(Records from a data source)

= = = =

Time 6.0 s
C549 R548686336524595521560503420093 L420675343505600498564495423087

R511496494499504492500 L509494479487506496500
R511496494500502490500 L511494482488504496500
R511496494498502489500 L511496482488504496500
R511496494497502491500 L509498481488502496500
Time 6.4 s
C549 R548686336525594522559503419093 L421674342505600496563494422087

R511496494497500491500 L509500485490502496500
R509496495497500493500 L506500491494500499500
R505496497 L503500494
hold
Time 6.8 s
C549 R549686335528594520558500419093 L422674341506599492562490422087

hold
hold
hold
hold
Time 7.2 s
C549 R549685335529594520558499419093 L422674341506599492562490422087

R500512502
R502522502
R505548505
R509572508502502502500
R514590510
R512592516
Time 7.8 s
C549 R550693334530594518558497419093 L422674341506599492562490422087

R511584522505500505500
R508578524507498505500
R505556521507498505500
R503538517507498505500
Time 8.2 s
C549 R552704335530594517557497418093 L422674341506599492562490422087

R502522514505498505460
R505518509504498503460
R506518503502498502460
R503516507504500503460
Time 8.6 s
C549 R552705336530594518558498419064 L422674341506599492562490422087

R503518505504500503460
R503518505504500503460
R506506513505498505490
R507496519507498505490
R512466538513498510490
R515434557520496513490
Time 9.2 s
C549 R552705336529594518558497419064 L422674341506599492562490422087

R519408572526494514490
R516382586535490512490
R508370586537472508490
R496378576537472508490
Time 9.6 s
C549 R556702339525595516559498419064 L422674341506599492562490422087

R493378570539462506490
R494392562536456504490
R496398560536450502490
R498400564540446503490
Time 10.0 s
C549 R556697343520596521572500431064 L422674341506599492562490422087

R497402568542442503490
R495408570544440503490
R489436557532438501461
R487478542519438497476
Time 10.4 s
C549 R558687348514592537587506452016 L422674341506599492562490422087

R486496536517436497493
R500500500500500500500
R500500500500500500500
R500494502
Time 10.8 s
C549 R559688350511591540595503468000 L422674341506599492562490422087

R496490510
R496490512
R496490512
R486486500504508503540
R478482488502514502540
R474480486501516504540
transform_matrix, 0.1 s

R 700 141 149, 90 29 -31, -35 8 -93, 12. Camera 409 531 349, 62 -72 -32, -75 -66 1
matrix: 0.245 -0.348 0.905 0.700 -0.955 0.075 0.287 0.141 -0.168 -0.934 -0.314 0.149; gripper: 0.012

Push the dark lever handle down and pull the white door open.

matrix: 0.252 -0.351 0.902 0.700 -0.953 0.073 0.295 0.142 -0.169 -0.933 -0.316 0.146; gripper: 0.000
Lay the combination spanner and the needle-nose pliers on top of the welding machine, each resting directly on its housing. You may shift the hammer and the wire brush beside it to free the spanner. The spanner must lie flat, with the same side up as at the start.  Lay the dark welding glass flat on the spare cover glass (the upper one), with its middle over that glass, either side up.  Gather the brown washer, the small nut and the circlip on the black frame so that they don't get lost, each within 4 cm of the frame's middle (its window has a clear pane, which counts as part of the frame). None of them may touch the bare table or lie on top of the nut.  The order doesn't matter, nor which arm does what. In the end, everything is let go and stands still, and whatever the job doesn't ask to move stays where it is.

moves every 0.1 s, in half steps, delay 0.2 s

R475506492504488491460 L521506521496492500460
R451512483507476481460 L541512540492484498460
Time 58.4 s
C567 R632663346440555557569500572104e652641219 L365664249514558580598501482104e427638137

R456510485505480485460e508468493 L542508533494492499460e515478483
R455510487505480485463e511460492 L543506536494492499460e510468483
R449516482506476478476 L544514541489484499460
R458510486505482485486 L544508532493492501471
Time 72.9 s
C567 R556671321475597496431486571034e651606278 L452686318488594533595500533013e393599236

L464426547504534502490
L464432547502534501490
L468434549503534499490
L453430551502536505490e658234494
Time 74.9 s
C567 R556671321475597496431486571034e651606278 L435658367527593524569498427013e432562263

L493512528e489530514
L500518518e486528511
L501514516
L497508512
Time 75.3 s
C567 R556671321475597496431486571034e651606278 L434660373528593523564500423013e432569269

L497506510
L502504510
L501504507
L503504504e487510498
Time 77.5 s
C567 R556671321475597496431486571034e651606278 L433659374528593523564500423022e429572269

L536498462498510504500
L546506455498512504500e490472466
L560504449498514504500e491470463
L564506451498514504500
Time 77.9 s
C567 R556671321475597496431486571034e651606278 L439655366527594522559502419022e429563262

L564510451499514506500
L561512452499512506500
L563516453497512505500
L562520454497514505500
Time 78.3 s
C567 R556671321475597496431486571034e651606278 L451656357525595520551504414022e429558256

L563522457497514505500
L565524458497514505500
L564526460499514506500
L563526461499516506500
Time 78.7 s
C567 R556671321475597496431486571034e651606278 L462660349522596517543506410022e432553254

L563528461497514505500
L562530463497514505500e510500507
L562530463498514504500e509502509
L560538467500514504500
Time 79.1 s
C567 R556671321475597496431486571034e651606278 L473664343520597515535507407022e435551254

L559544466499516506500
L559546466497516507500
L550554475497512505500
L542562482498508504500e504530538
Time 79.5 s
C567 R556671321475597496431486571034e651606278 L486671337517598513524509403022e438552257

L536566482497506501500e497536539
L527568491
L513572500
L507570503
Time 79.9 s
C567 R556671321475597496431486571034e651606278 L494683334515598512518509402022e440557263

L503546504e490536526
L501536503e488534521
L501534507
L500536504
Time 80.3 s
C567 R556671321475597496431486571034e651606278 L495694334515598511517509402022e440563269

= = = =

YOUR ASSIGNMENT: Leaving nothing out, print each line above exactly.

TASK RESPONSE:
Time 6.0 s
C549 R548686336524595521560503420093 L420675343505600498564495423087

R511496494499504492500 L509494479487506496500
R511496494500502490500 L511494482488504496500
R511496494498502489500 L511496482488504496500
R511496494497502491500 L509498481488502496500
Time 6.4 s
C549 R548686336525594522559503419093 L421674342505600496563494422087

R511496494497500491500 L509500485490502496500
R509496495497500493500 L506500491494500499500
R505496497 L503500494
hold
Time 6.8 s
C549 R549686335528594520558500419093 L422674341506599492562490422087

hold
hold
hold
hold
Time 7.2 s
C549 R549685335529594520558499419093 L422674341506599492562490422087

R500512502
R502522502
R505548505
R509572508502502502500
R514590510
R512592516
Time 7.8 s
C549 R550693334530594518558497419093 L422674341506599492562490422087

R511584522505500505500
R508578524507498505500
R505556521507498505500
R503538517507498505500
Time 8.2 s
C549 R552704335530594517557497418093 L422674341506599492562490422087

R502522514505498505460
R505518509504498503460
R506518503502498502460
R503516507504500503460
Time 8.6 s
C549 R552705336530594518558498419064 L422674341506599492562490422087

R503518505504500503460
R503518505504500503460
R506506513505498505490
R507496519507498505490
R512466538513498510490
R515434557520496513490
Time 9.2 s
C549 R552705336529594518558497419064 L422674341506599492562490422087

R519408572526494514490
R516382586535490512490
R508370586537472508490
R496378576537472508490
Time 9.6 s
C549 R556702339525595516559498419064 L422674341506599492562490422087

R493378570539462506490
R494392562536456504490
R496398560536450502490
R498400564540446503490
Time 10.0 s
C549 R556697343520596521572500431064 L422674341506599492562490422087

R497402568542442503490
R495408570544440503490
R489436557532438501461
R487478542519438497476
Time 10.4 s
C549 R558687348514592537587506452016 L422674341506599492562490422087

R486496536517436497493
R500500500500500500500
R500500500500500500500
R500494502
Time 10.8 s
C549 R559688350511591540595503468000 L422674341506599492562490422087

R496490510
R496490512
R496490512
R486486500504508503540
R478482488502514502540
R474480486501516504540
transform_matrix, 0.1 s

R 700 141 149, 90 29 -31, -35 8 -93, 12. Camera 409 531 349, 62 -72 -32, -75 -66 1
matrix: 0.245 -0.348 0.905 0.700 -0.955 0.075 0.287 0.141 -0.168 -0.934 -0.314 0.149; gripper: 0.012

Push the dark lever handle down and pull the white door open.

matrix: 0.252 -0.351 0.902 0.700 -0.953 0.073 0.295 0.142 -0.169 -0.933 -0.316 0.146; gripper: 0.000
Lay the combination spanner and the needle-nose pliers on top of the welding machine, each resting directly on its housing. You may shift the hammer and the wire brush beside it to free the spanner. The spanner must lie flat, with the same side up as at the start.  Lay the dark welding glass flat on the spare cover glass (the upper one), with its middle over that glass, either side up.  Gather the brown washer, the small nut and the circlip on the black frame so that they don't get lost, each within 4 cm of the frame's middle (its window has a clear pane, which counts as part of the frame). None of them may touch the bare table or lie on top of the nut.  The order doesn't matter, nor which arm does what. In the end, everything is let go and stands still, and whatever the job doesn't ask to move stays where it is.

moves every 0.1 s, in half steps, delay 0.2 s

R475506492504488491460 L521506521496492500460
R451512483507476481460 L541512540492484498460
Time 58.4 s
C567 R632663346440555557569500572104e652641219 L365664249514558580598501482104e427638137

R456510485505480485460e508468493 L542508533494492499460e515478483
R455510487505480485463e511460492 L543506536494492499460e510468483
R449516482506476478476 L544514541489484499460
R458510486505482485486 L544508532493492501471
Time 72.9 s
C567 R556671321475597496431486571034e651606278 L452686318488594533595500533013e393599236

L464426547504534502490
L464432547502534501490
L468434549503534499490
L453430551502536505490e658234494
Time 74.9 s
C567 R556671321475597496431486571034e651606278 L435658367527593524569498427013e432562263

L493512528e489530514
L500518518e486528511
L501514516
L497508512
Time 75.3 s
C567 R556671321475597496431486571034e651606278 L434660373528593523564500423013e432569269

L497506510
L502504510
L501504507
L503504504e487510498
Time 77.5 s
C567 R556671321475597496431486571034e651606278 L433659374528593523564500423022e429572269

L536498462498510504500
L546506455498512504500e490472466
L560504449498514504500e491470463
L564506451498514504500
Time 77.9 s
C567 R556671321475597496431486571034e651606278 L439655366527594522559502419022e429563262

L564510451499514506500
L561512452499512506500
L563516453497512505500
L562520454497514505500
Time 78.3 s
C567 R556671321475597496431486571034e651606278 L451656357525595520551504414022e429558256

L563522457497514505500
L565524458497514505500
L564526460499514506500
L563526461499516506500
Time 78.7 s
C567 R556671321475597496431486571034e651606278 L462660349522596517543506410022e432553254

L563528461497514505500
L562530463497514505500e510500507
L562530463498514504500e509502509
L560538467500514504500
Time 79.1 s
C567 R556671321475597496431486571034e651606278 L473664343520597515535507407022e435551254

L559544466499516506500
L559546466497516507500
L550554475497512505500
L542562482498508504500e504530538
Time 79.5 s
C567 R556671321475597496431486571034e651606278 L486671337517598513524509403022e438552257

L536566482497506501500e497536539
L527568491
L513572500
L507570503
Time 79.9 s
C567 R556671321475597496431486571034e651606278 L494683334515598512518509402022e440557263

L503546504e490536526
L501536503e488534521
L501534507
L500536504
Time 80.3 s
C567 R556671321475597496431486571034e651606278 L495694334515598511517509402022e440563269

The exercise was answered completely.